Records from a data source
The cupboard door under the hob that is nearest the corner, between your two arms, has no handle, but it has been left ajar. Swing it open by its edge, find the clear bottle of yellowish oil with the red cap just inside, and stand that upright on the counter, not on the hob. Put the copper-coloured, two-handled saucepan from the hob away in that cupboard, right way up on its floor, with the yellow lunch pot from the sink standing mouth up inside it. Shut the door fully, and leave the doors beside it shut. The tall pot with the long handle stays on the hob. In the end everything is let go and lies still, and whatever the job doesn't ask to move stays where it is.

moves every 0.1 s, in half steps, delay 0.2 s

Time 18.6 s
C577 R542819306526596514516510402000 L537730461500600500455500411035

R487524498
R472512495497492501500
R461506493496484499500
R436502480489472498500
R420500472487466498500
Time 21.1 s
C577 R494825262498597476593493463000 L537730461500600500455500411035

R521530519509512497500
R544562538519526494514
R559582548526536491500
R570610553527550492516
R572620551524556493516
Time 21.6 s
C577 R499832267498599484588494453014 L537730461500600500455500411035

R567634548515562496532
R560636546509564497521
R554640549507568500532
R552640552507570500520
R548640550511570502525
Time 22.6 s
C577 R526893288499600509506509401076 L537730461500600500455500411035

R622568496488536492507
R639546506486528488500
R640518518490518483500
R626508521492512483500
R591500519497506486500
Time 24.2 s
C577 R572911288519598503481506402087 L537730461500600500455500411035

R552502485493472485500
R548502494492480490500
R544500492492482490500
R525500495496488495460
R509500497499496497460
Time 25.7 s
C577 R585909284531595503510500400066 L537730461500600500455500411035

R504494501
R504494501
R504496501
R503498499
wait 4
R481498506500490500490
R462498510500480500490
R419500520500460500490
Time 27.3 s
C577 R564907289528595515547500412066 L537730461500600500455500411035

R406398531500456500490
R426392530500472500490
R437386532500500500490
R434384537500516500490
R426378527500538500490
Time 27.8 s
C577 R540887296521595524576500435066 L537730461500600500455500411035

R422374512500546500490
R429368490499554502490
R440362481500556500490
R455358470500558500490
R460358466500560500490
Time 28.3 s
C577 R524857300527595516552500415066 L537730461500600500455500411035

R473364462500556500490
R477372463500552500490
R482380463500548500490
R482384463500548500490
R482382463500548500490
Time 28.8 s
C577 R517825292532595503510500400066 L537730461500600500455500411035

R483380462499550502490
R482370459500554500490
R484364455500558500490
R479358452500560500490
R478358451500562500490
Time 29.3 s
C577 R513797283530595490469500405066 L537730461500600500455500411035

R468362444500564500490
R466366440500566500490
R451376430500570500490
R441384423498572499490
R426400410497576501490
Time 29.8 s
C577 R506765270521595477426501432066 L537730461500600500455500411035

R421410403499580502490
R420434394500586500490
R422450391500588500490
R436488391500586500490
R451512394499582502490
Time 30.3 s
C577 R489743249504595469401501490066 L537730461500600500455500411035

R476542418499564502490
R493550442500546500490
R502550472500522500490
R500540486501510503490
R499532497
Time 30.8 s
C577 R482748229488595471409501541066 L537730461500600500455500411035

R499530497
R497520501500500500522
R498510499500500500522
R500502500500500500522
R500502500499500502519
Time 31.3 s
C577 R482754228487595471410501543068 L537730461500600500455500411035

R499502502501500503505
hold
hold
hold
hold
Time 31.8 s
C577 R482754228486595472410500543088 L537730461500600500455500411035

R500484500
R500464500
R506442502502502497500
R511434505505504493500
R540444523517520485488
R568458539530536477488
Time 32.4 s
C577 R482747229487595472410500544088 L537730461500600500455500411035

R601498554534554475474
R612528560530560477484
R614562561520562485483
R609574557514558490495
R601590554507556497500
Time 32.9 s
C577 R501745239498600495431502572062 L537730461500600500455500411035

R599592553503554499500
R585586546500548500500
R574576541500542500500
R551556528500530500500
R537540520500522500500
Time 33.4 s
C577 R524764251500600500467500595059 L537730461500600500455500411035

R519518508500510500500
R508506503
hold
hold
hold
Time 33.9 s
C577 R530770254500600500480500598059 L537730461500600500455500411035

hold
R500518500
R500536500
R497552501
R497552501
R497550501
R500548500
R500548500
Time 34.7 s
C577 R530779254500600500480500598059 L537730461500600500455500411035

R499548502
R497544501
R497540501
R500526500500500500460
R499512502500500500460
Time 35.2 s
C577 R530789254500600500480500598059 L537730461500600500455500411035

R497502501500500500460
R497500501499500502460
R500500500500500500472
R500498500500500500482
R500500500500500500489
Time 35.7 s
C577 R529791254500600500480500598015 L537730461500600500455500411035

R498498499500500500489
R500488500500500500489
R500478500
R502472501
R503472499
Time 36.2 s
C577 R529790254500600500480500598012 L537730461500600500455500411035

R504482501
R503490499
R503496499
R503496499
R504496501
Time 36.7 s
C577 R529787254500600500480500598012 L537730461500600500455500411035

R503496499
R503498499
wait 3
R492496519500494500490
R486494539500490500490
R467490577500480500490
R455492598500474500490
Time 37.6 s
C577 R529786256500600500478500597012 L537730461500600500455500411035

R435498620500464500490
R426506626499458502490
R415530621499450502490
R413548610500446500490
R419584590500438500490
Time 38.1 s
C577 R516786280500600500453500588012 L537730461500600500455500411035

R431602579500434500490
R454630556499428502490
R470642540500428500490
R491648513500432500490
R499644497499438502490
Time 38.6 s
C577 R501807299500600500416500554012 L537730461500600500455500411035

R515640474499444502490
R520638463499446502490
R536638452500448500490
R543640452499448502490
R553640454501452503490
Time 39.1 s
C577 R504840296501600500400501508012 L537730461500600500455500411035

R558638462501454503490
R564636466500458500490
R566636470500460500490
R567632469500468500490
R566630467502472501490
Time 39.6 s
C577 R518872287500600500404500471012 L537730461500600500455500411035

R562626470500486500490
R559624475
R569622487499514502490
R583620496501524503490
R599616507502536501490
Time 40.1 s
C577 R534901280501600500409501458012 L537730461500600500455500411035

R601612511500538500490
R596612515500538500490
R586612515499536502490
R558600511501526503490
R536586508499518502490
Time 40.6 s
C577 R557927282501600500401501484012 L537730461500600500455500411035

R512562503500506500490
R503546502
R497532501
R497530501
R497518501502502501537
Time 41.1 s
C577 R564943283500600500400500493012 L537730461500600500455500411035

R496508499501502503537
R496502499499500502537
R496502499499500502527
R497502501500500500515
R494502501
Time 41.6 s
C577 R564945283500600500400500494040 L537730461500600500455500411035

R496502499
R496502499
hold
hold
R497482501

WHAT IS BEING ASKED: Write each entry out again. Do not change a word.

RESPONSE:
The cupboard door under the hob that is nearest the corner, between your two arms, has no handle, but it has been left ajar. Swing it open by its edge, find the clear bottle of yellowish oil with the red cap just inside, and stand that upright on the counter, not on the hob. Put the copper-coloured, two-handled saucepan from the hob away in that cupboard, right way up on its floor, with the yellow lunch pot from the sink standing mouth up inside it. Shut the door fully, and leave the doors beside it shut. The tall pot with the long handle stays on the hob. In the end everything is let go and lies still, and whatever the job doesn't ask to move stays where it is.

moves every 0.1 s, in half steps, delay 0.2 s

Time 18.6 s
C577 R542819306526596514516510402000 L537730461500600500455500411035

R487524498
R472512495497492501500
R461506493496484499500
R436502480489472498500
R420500472487466498500
Time 21.1 s
C577 R494825262498597476593493463000 L537730461500600500455500411035

R521530519509512497500
R544562538519526494514
R559582548526536491500
R570610553527550492516
R572620551524556493516
Time 21.6 s
C577 R499832267498599484588494453014 L537730461500600500455500411035

R567634548515562496532
R560636546509564497521
R554640549507568500532
R552640552507570500520
R548640550511570502525
Time 22.6 s
C577 R526893288499600509506509401076 L537730461500600500455500411035

R622568496488536492507
R639546506486528488500
R640518518490518483500
R626508521492512483500
R591500519497506486500
Time 24.2 s
C577 R572911288519598503481506402087 L537730461500600500455500411035

R552502485493472485500
R548502494492480490500
R544500492492482490500
R525500495496488495460
R509500497499496497460
Time 25.7 s
C577 R585909284531595503510500400066 L537730461500600500455500411035

R504494501
R504494501
R504496501
R503498499
wait 4
R481498506500490500490
R462498510500480500490
R419500520500460500490
Time 27.3 s
C577 R564907289528595515547500412066 L537730461500600500455500411035

R406398531500456500490
R426392530500472500490
R437386532500500500490
R434384537500516500490
R426378527500538500490
Time 27.8 s
C577 R540887296521595524576500435066 L537730461500600500455500411035

R422374512500546500490
R429368490499554502490
R440362481500556500490
R455358470500558500490
R460358466500560500490
Time 28.3 s
C577 R524857300527595516552500415066 L537730461500600500455500411035

R473364462500556500490
R477372463500552500490
R482380463500548500490
R482384463500548500490
R482382463500548500490
Time 28.8 s
C577 R517825292532595503510500400066 L537730461500600500455500411035

R483380462499550502490
R482370459500554500490
R484364455500558500490
R479358452500560500490
R478358451500562500490
Time 29.3 s
C577 R513797283530595490469500405066 L537730461500600500455500411035

R468362444500564500490
R466366440500566500490
R451376430500570500490
R441384423498572499490
R426400410497576501490
Time 29.8 s
C577 R506765270521595477426501432066 L537730461500600500455500411035

R421410403499580502490
R420434394500586500490
R422450391500588500490
R436488391500586500490
R451512394499582502490
Time 30.3 s
C577 R489743249504595469401501490066 L537730461500600500455500411035

R476542418499564502490
R493550442500546500490
R502550472500522500490
R500540486501510503490
R499532497
Time 30.8 s
C577 R482748229488595471409501541066 L537730461500600500455500411035

R499530497
R497520501500500500522
R498510499500500500522
R500502500500500500522
R500502500499500502519
Time 31.3 s
C577 R482754228487595471410501543068 L537730461500600500455500411035

R499502502501500503505
hold
hold
hold
hold
Time 31.8 s
C577 R482754228486595472410500543088 L537730461500600500455500411035

R500484500
R500464500
R506442502502502497500
R511434505505504493500
R540444523517520485488
R568458539530536477488
Time 32.4 s
C577 R482747229487595472410500544088 L537730461500600500455500411035

R601498554534554475474
R612528560530560477484
R614562561520562485483
R609574557514558490495
R601590554507556497500
Time 32.9 s
C577 R501745239498600495431502572062 L537730461500600500455500411035

R599592553503554499500
R585586546500548500500
R574576541500542500500
R551556528500530500500
R537540520500522500500
Time 33.4 s
C577 R524764251500600500467500595059 L537730461500600500455500411035

R519518508500510500500
R508506503
hold
hold
hold
Time 33.9 s
C577 R530770254500600500480500598059 L537730461500600500455500411035

hold
R500518500
R500536500
R497552501
R497552501
R497550501
R500548500
R500548500
Time 34.7 s
C577 R530779254500600500480500598059 L537730461500600500455500411035

R499548502
R497544501
R497540501
R500526500500500500460
R499512502500500500460
Time 35.2 s
C577 R530789254500600500480500598059 L537730461500600500455500411035

R497502501500500500460
R497500501499500502460
R500500500500500500472
R500498500500500500482
R500500500500500500489
Time 35.7 s
C577 R529791254500600500480500598015 L537730461500600500455500411035

R498498499500500500489
R500488500500500500489
R500478500
R502472501
R503472499
Time 36.2 s
C577 R529790254500600500480500598012 L537730461500600500455500411035

R504482501
R503490499
R503496499
R503496499
R504496501
Time 36.7 s
C577 R529787254500600500480500598012 L537730461500600500455500411035

R503496499
R503498499
wait 3
R492496519500494500490
R486494539500490500490
R467490577500480500490
R455492598500474500490
Time 37.6 s
C577 R529786256500600500478500597012 L537730461500600500455500411035

R435498620500464500490
R426506626499458502490
R415530621499450502490
R413548610500446500490
R419584590500438500490
Time 38.1 s
C577 R516786280500600500453500588012 L537730461500600500455500411035

R431602579500434500490
R454630556499428502490
R470642540500428500490
R491648513500432500490
R499644497499438502490
Time 38.6 s
C577 R501807299500600500416500554012 L537730461500600500455500411035

R515640474499444502490
R520638463499446502490
R536638452500448500490
R543640452499448502490
R553640454501452503490
Time 39.1 s
C577 R504840296501600500400501508012 L537730461500600500455500411035

R558638462501454503490
R564636466500458500490
R566636470500460500490
R567632469500468500490
R566630467502472501490
Time 39.6 s
C577 R518872287500600500404500471012 L537730461500600500455500411035

R562626470500486500490
R559624475
R569622487499514502490
R583620496501524503490
R599616507502536501490
Time 40.1 s
C577 R534901280501600500409501458012 L537730461500600500455500411035

R601612511500538500490
R596612515500538500490
R586612515499536502490
R558600511501526503490
R536586508499518502490
Time 40.6 s
C577 R557927282501600500401501484012 L537730461500600500455500411035

R512562503500506500490
R503546502
R497532501
R497530501
R497518501502502501537
Time 41.1 s
C577 R564943283500600500400500493012 L537730461500600500455500411035

R496508499501502503537
R496502499499500502537
R496502499499500502527
R497502501500500500515
R494502501
Time 41.6 s
C577 R564945283500600500400500494040 L537730461500600500455500411035

R496502499
R496502499
hold
hold
R497482501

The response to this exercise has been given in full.